National health leaders will converge at 8 a.m. Wednesday, Oct. 3, at Fresno State’s Satellite Student Union for the Central Valley Hepatitis C Summit, whose theme is “Hepatitis C Epidemic: Breaking the Silence – Education, Economics, Access and Opportunities.”

About 150-200 participants are expected for a presentation of in-depth educational and interactive sessions that will lead to formation of a regional hepatitis C leadership committee to draft am action plan.

Participants represent the correctional/judicial systems; health, behavioral health,and social services providers; hospitals and health care associations; elected officials; federal and state agencies; and major employers and industries.

Among the keynote speakers will be Donna Cryer, chief executive officer of the American Liver Foundation; U.S. Health and Human Services Region IX health administrator Herb Schultz; and Rear Adm. Nadine Simons, assistant surgeon general.

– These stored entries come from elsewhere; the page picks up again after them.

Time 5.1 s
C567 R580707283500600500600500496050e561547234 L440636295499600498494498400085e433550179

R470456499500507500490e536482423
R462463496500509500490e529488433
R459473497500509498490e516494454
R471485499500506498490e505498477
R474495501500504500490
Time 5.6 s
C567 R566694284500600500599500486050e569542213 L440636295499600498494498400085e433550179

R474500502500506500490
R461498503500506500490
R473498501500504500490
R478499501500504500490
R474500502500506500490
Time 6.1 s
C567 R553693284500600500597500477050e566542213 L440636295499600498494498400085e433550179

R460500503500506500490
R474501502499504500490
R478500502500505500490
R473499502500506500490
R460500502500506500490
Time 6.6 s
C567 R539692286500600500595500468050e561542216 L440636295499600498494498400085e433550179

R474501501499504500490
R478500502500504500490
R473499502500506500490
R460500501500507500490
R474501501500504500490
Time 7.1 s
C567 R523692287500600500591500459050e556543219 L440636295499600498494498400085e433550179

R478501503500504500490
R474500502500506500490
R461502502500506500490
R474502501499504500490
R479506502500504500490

Fresno State President John D. Welty and Dr. Andrew Hoff, dean of the university’s College of Health and Human Services, will welcome the summit attendees.

The summit is the first phase of the ongoing Central Valley Hepatitis C Project, aimed at meeting the needs of the estimated 60,000 people in Fresno, Kern, Kings, Merced, Madera, San Joaquin, Stanislaus and Tulare counties who have hepatitis C.

Co-sponsors of the project are Fresno State’s College of Health and Human Services, Central Valley Health Policy Institute and Social Welfare Evaluation, Research and Training Center. Community partners are the American Liver Foundation, Wings for Life and Centerforce.

A $60,000 unrestricted educational grant from Giliead Sciences Inc., a biopharmaceutical company specializing in therapeutic areas of hepatitis and other life-threatening diseases, was awarded for the summit and the regional planning effort.

Sessions will identify and address needs of the underserved hepatitis C virus (HCV) population, which has drawn state and national interest.

A special focus of the conference and planning effort will be Hispanic, African American, Native American and Southeast Asian women 18-30 years old, one of the most vulnerable and unseen communities.

The group’s proposal states that the region needs the project because of extreme poverty, high unemployment and a shortage of physicians and other healthcare resources. The area also offers a unique context in which to focus on a rapidly growing population of youth, women of color and incarcerated and recently released persons with HCV, adds the proposal.

“Disproportionate shares of the state’s ex-offenders are released to the Valley,” the proposal says. “Because of a concentration of correctional facilities in the region, a much higher proportion of its residents have contact with prison and ex-offender populations.”

And while the U.S. has recently brought new attention to HCV among aging Baby Boomers, emerging HCV populations – the unseen, uncounted, and undiagnosed – may offer greater long-term potential for new HCV medications, the proposal reports.